La répartition des charges entre copropriétaires, ce poste suscite souvent des difficultés, en ce qui concerne l’intervention de chacun des propriétaires dans l’usage et l’entretien, de l’ascenseur commun.

En général, les frais d'entretien sont répartis suivant les quotes-parts de chacun (critère de valeur).

Si le critère de valeur peut certes apporter une solution dans la répartition des charges, le critère de l’utilité est souvent combiné avec le critère de valeur, permettant ainsi de mieux modaliser les frais en fonction de son utilisation potentielle et de l'utilité.
Cette utilisation potentielle peut s’apprécier en fonction de la surface du lot, et donc en fonction de la capacité d’occupation.
Quant à l'utilité, celle-ci sera appréciée au cas par cas, en fonction de la situation du lot.

S’il s’agit d’un bureau, la valeur du lot sera reconsidérée, ce qui permettra de mieux adapter le coefficient d’utilisation.

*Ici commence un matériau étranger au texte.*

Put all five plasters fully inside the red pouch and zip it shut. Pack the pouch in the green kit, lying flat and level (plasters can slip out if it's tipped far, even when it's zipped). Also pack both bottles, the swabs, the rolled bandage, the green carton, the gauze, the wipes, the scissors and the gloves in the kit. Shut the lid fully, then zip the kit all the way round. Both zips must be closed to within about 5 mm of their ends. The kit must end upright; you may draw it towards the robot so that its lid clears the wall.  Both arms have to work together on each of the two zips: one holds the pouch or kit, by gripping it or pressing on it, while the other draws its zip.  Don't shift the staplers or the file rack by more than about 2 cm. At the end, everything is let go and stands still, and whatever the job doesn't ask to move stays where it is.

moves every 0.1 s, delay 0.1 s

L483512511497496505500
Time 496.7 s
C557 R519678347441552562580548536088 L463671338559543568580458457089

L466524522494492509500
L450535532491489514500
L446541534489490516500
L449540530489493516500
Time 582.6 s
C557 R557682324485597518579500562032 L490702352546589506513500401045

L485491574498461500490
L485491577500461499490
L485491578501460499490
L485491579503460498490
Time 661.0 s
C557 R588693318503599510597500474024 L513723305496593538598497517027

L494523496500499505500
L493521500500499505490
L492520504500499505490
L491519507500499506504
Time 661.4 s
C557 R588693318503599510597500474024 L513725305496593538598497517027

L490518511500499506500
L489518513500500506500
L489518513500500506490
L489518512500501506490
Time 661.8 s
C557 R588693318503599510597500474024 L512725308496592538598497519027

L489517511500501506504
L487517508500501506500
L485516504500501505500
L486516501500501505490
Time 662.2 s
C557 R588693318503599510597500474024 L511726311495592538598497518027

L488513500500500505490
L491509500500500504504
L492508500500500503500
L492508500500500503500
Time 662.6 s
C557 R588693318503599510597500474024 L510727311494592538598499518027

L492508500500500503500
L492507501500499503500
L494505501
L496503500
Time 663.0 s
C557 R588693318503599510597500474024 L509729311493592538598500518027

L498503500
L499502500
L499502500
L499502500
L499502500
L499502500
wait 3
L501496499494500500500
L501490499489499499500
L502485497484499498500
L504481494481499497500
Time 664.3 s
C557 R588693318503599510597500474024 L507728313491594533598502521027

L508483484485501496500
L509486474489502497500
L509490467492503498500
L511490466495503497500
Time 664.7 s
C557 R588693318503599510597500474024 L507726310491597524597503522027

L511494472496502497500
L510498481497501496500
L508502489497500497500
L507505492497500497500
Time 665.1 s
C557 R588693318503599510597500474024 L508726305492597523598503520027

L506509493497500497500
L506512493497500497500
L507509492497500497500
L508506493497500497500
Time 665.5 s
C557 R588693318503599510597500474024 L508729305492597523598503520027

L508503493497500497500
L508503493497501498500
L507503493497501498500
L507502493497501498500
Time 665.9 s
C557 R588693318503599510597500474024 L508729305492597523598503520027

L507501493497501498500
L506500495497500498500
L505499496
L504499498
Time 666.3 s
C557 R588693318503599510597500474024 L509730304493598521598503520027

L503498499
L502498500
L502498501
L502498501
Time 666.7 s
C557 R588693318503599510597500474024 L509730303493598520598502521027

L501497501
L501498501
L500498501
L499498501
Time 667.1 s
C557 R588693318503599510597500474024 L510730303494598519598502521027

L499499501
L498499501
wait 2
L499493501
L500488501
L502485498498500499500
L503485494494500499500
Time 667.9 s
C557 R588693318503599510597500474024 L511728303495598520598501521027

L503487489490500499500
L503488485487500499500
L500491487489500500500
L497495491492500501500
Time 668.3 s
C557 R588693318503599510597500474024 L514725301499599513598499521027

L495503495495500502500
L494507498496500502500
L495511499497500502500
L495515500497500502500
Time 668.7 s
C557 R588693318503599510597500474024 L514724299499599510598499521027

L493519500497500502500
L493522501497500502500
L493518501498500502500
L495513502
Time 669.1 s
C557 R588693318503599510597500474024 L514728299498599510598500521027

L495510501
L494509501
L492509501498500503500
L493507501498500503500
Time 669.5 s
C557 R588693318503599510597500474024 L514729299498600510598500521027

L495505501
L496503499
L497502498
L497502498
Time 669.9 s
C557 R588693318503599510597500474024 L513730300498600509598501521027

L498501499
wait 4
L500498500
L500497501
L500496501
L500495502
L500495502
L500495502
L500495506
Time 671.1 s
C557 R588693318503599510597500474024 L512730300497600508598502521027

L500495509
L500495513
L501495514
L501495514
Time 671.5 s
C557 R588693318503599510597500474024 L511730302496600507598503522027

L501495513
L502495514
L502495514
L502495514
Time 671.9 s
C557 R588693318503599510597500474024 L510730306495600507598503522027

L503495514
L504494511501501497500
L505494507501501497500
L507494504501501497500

D’autre part, il arrive que le propriétaire de l’appartement du rez-de-chaussée soit expressément dispensé des frais d’entretien de l'ascenseur, ou que ses interventions soient limitées aux frais de consommation, toutefois il sera tenu aux coûts des grosses réparations sur base de la solidarité qui doit exister au sein de la communauté des copropriétaires.

Actuellement à la suite des nouvelles mesures, imposant la mise en conformité des ascenseurs, cela suscite de gros problèmes avec les propriétaires des rez-de-chaussées, qui ne participant pas au frais d'utilisation, doivent néanmoins intervenir dans les frais de mise en conformité.
Il faut savoir que ces nouvelles mesures qui sont imposées par "le fait du prince", obligent les copropriétaires à effectuer de gros travaux, alors que l'ascenseur fonctionne correctement.
L'ascenseur constitue une partie commune de la copropriété.
D'autre part, la présence d'ascenseur au sein d'un immeuble contribue au standing de l'immeuble et à la valeur de celui-ci, et donc par conséquent, tous les copropriétaires doivent contribuer aux frais de renouvellement, sur le principe de la solidarité. Et cela, quel que soit les dispositions statutaires.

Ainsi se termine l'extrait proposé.